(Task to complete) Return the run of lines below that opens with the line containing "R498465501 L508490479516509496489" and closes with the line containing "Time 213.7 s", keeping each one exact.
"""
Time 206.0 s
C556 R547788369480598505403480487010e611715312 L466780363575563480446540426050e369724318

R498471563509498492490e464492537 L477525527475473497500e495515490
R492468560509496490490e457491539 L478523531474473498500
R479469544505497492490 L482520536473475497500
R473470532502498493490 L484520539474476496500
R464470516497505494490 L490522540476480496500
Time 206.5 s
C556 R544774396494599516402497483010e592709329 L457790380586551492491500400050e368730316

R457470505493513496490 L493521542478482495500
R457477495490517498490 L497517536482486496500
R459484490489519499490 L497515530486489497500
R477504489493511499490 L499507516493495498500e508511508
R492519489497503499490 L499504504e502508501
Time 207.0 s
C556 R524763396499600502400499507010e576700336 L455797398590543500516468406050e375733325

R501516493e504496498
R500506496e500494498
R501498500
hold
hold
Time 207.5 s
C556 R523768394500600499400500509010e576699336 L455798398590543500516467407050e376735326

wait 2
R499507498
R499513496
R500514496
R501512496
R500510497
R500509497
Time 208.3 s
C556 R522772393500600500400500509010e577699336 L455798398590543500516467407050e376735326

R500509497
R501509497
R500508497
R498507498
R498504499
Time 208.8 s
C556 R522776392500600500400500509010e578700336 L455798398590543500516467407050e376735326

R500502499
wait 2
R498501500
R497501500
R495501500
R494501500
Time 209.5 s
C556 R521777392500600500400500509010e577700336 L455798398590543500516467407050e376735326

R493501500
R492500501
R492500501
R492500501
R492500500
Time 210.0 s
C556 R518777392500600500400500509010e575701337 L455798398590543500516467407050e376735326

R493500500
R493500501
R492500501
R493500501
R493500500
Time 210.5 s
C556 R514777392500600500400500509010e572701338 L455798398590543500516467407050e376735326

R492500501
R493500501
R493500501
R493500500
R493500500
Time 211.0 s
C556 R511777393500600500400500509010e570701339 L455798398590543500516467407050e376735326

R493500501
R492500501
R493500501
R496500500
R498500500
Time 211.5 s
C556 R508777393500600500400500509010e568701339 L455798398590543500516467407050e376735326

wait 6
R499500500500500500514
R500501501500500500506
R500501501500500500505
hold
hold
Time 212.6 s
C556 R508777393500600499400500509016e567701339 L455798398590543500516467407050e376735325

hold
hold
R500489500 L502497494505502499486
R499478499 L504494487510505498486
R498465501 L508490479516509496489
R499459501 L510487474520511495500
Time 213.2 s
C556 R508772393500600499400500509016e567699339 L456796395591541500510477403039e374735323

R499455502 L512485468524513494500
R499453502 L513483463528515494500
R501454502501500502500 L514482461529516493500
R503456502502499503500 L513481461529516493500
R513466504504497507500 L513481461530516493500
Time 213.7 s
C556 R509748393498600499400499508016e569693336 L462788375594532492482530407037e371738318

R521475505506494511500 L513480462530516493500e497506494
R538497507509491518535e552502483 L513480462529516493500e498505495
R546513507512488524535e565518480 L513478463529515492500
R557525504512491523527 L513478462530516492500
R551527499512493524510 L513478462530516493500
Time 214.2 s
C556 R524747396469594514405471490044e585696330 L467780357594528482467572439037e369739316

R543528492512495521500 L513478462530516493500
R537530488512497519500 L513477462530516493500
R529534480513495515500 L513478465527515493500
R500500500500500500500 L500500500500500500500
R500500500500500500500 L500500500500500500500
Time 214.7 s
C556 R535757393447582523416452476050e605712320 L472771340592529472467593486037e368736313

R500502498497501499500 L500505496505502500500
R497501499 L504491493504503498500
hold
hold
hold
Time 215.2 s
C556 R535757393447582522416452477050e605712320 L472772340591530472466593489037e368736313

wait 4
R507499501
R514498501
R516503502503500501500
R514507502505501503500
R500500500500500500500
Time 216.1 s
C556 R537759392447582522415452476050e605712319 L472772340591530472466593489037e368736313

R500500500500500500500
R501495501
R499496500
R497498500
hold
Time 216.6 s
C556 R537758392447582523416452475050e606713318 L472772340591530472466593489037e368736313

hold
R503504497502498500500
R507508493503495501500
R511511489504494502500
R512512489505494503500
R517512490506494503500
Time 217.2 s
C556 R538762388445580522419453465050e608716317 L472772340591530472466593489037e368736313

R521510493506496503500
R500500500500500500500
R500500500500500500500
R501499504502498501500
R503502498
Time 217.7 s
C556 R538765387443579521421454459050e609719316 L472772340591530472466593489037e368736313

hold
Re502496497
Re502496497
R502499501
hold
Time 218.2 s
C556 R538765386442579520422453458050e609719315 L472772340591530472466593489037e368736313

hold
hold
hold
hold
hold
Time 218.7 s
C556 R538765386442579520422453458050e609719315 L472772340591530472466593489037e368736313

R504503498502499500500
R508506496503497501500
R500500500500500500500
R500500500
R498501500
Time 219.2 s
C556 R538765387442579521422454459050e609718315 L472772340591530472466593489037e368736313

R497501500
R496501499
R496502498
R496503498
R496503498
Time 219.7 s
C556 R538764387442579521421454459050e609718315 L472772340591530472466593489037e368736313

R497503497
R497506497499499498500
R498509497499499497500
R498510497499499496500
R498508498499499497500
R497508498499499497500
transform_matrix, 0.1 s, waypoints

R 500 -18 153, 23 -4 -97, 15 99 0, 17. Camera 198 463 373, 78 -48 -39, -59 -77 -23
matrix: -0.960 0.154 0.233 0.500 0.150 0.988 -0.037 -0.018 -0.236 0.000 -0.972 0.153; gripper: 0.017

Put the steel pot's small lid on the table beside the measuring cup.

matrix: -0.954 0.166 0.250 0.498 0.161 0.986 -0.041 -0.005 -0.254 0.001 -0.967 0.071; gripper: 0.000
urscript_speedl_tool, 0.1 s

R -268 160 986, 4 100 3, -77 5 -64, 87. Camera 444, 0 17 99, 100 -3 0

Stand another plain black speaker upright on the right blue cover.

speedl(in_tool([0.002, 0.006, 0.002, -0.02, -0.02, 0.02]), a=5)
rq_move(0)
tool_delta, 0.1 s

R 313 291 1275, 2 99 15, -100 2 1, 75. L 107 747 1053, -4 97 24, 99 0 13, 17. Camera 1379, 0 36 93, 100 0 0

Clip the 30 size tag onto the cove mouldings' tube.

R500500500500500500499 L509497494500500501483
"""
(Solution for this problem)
R498465501 L508490479516509496489
R499459501 L510487474520511495500
Time 213.2 s
C556 R508772393500600499400500509016e567699339 L456796395591541500510477403039e374735323

R499455502 L512485468524513494500
R499453502 L513483463528515494500
R501454502501500502500 L514482461529516493500
R503456502502499503500 L513481461529516493500
R513466504504497507500 L513481461530516493500
Time 213.7 s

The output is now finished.